Logo, carecerá de sentido deôntico a norma tributária que não apresentar os critérios temporal e espacial no antecedente. Sem esses critérios, seria impossível compreender a mensagem prescritiva (norma jurídica), pois não se teria como verificar quando (critério temporal) e onde (critério espacial) o fato descrito pelo antecedente normativo iria se realizar. É preciso não confundir duas situações distintas com efeitos igualmente diversos: •
primeira – um certo enunciado legal não faz qualquer referência expressa ao tempo e ao local de realização do fato. Se, pelo contexto, não for possível extrair tais critérios, então aquele enunciado não veiculou norma jurídica (norma com sentido deôntico);
•
segunda – um dado enunciado legal não faz qualquer referência expressa ao tempo e ao local de realização do fato; entretanto, por força do contexto, é possível extrair tais critérios. Neste caso, existe norma tributária (norma jurídica com sentido deôntico), pelo menos no que tange aos requisitos temporal e espacial do antecedente.
Pelo exposto, o critério temporal e material do antecedente de cada uma das espécies de norma tributária pode ser assim definido: i)
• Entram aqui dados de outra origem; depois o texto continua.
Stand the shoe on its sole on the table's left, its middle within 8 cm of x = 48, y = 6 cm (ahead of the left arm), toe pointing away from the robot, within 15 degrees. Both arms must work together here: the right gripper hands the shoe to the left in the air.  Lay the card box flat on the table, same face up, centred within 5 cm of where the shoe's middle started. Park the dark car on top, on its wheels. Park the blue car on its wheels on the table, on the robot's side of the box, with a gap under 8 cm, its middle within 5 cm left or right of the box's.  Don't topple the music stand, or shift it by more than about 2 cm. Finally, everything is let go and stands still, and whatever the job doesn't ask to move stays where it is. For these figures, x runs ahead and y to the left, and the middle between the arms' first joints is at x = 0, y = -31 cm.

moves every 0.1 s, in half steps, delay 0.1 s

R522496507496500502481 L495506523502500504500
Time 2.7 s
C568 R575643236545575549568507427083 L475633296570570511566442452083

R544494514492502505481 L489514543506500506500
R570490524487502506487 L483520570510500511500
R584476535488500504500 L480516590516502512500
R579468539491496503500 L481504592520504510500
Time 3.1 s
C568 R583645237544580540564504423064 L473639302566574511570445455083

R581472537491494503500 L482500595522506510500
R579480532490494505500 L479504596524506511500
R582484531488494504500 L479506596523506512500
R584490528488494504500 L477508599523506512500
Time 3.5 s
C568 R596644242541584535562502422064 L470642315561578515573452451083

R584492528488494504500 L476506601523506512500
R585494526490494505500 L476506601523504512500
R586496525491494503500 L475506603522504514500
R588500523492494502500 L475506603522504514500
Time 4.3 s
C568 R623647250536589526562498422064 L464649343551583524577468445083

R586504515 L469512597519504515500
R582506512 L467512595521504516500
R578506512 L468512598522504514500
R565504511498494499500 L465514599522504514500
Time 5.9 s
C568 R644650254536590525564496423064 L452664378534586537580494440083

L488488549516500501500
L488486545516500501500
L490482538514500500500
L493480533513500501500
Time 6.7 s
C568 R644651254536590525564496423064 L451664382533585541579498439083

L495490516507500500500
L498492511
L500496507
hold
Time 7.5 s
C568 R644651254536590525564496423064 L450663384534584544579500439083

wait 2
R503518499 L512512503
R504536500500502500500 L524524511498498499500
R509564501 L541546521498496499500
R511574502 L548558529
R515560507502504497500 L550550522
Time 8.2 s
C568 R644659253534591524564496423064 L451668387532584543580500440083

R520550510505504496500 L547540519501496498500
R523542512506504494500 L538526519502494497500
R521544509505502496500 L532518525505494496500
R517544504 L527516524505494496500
critério temporal – é o que informa o momento em que se considera realizada a conduta do ou dos sujeitos de direito descrita no antecedente;
ii)
critério espacial – é o que informa o local em que se considera realizada a conduta do ou dos sujeitos de direito descrita no antecedente.
II.4.2. CRITÉRIOS
DO CONSEQUENTE
É possível e útil também identificar, no consequente da norma tributária, quatro importantes critérios: pessoal, material, temporal e espacial. Cada um desses critérios merece ser estudado de forma mais acurada. Conforme será demonstrado, há um vínculo muito forte entre os critérios do antecedente e os do consequente das normas tributárias, em especial, entre os respectivos critérios pessoal e material.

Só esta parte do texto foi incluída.